Высказанные Э.Э. Ухтомским мысли близки евразийскому дискурсу как по пафосу, так и концептуально. Его можно считать одним из пред­теч евразийства. Возможно, прав Д. Схиммельпеннинк, утверждающий, что «евразийцы были интеллектуальными наследниками азийства князя Ухтомского»84.

Но важно отметить, что в своих работах Э.Э. Ухтомский не только под­черкивал евразийскость России, смешение в ней восточных и западных на­чал, но и пытался формулировать определенные закономерности, позднее еще раз зафиксированные евразийством.

Концептуальность праевразийского мышления присутствует и у В.Ф. Одоевского, которого М. Аптекман предлагает считать первым ев-разийцем85. Действительно, в его философском романе «Русские ночи» (1844) Россия описывается как «чудный мир», поглотивший «племена азийские». Петр I«привил к своему народу те второстепенные запад­ные стихии, которых ему недоставало: он умирил чувство разгульного му­жества — строением; народный эгоизм, замкнутый в сфере своих пове­рий, — расширил зрелищем западной жизни; восприимчивости — дал пи­тательную науку»86.

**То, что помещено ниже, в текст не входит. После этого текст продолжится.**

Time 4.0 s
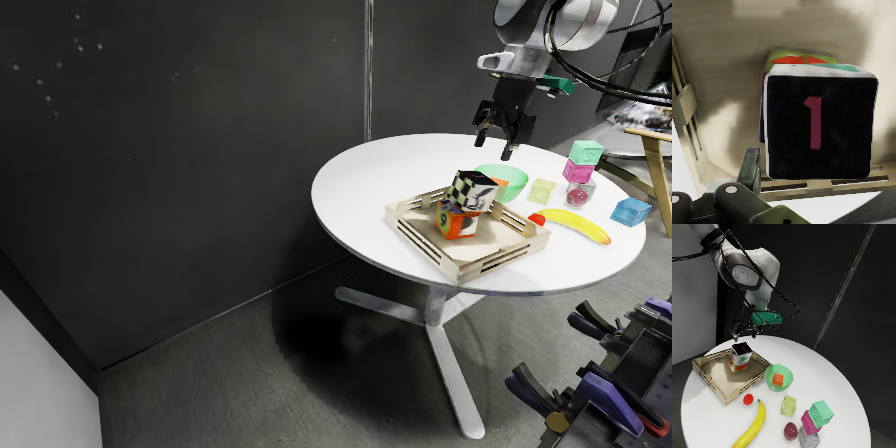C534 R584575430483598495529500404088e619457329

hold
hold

Для В.Ф. Одоевского «западные стихии» в составе русской народности являются второстепенными, а «азийские» — первостепенными стихиями.

Впрочем, более интересен, чем эта банальная для российской обществен­ной мысли констатация, тот факт, что В.Ф. Одоевский (как и А.С. Хомяков в «Семирамиде») активно оперирует категорией стихии. Эта категория яв­ляется знаковой для евразийского дискурса. Широко используемый в рус­ской поэзии от М.В. Ломоносова до Серебряного века в творчестве евра­зийцев концепт стихии приобрел онтологический статус основного спосо­ба бытия. Органическая русская мысль мир мыслит не «вещами», а «стихи­ями», находящимися в основании смешения и смуты, творческого хаоса, перманентного катастрофизма российского бытия.

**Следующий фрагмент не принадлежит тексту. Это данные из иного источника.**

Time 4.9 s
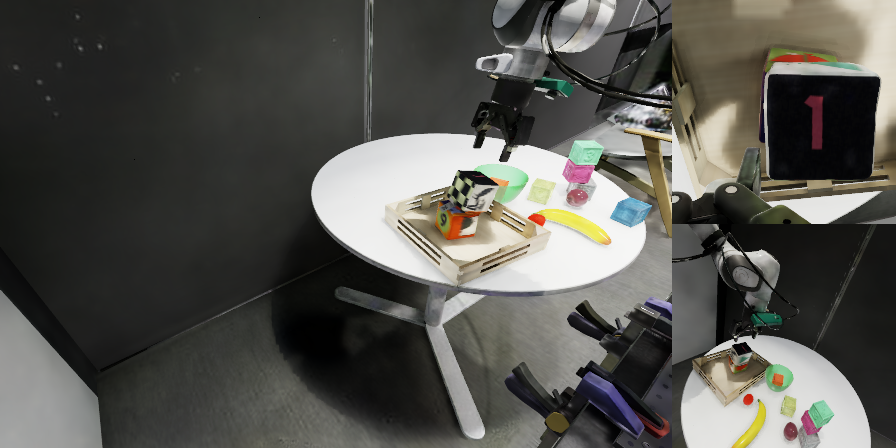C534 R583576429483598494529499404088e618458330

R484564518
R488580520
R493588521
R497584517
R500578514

Отметим, что Н.В. Гоголь также оперировал категорией стихии, обри­совывая евразийский облик украинского казачества: «И вот составился на­род, по вере и месту жительства принадлежавший Европе, но между тем по образу жизни, обычаям, костюму совершенно азиатский, — народ, в кото­ром так странно столкнулись две противоположные части света, две разно­характерные стихии: европейская осторожность и азиатская беспечность, простодушие и хитрость, сильная деятельность и величайшая лень и нега, стремление к развитию и усовершенствованию — и между тем желание ка­заться пренебрегающим всякое совершенствование»87.

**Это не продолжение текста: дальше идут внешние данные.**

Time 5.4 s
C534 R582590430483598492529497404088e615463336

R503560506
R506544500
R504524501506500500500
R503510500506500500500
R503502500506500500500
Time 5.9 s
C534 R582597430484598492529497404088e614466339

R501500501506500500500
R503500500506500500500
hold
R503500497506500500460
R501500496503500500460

«Русские ночи» содержат также идею, реализацией которой можно считать «Европу и человечество» Н.С. Трубецкого. Элементы структурно­го анализа, которые использует Н.С. Трубецкой для описания этнических расстояний и гибридизации культур, представляются воплощением замыс­ла В.Ф. Одоевского, мечтавшего об аналитической этнографии. «Почему знать! — писал он, — может быть, историки посредством аналитической этнографии дойдут до некоторых из тех же результатов, до которых до­шли химики в физическом мире; откроют взаимное сродство некоторых элементов, взаимное противодействие других, способ уничтожать или ми­рить сие противодействие; откроют ненароком тот чудный химический за­кон, по которому элементы тел соединяются в определенных пропорциях и в прогрессии простых чисел, как один и один, один и два и так далее; мо­жет быть, наткнутся на то, что химики с отчаяния называли каталитичес­кою силою, т. е. превращение одного тела в другое посредством присут­ствия третьего, без явного химического соединения... Конечною, идеаль­ною целию аналитической этнографии было бы — восстановить исто­рию, т. е., открыв анализисом основные элементы народа, по сим элемен­там систематически построить его историю»88.

На наш взгляд, в приведенном размышлении намечена целая исследо­вательская программа, разработка отдельных моментов которой составила славу Н.Я. Данилевского, Н.С. Трубецкого и Л.Н. Гумилева. Маловероятно, что они не читали «Русские ночи» — культовую книгу русского роман­тизма. Но эти идеи буквально витали в воздухе. По признанию В.Ф. Одоев­ского, в его романе представлены те разговоры, которые постоянно велись в среде образованного общества 1820-х гг.

Признание В.Ф. Одоевского отчасти подтверждается замечанием П.Я. Чаадаева: «Говорят про Россию, что она не принадлежит ни к Европе, ни к Азии, что это особый мир. Пусть будет так. Но надо еще доказать, что человечество, помимо двух своих сторон, определяемых словами — Запад и Восток, обладает еще третьей стороной»89. По-видимому, неоднократно повторявшееся евразийцами суждение о России как особом мире уже в первой половине XIX в. воспринималось как набившее оскомину. В от­ношении же «третьей стороны человечества» следуя Н.М. Карамзину, достаточно указать на Север.
Как представляется, не преувеличив, но расфокусировав взгляд, евра­зийство можно интерпретировать как духовный mainstreamроссийской цивилизации, в рамках которого отдельные оппонирующие друг другу те­чения оказываются полемическими крайностями.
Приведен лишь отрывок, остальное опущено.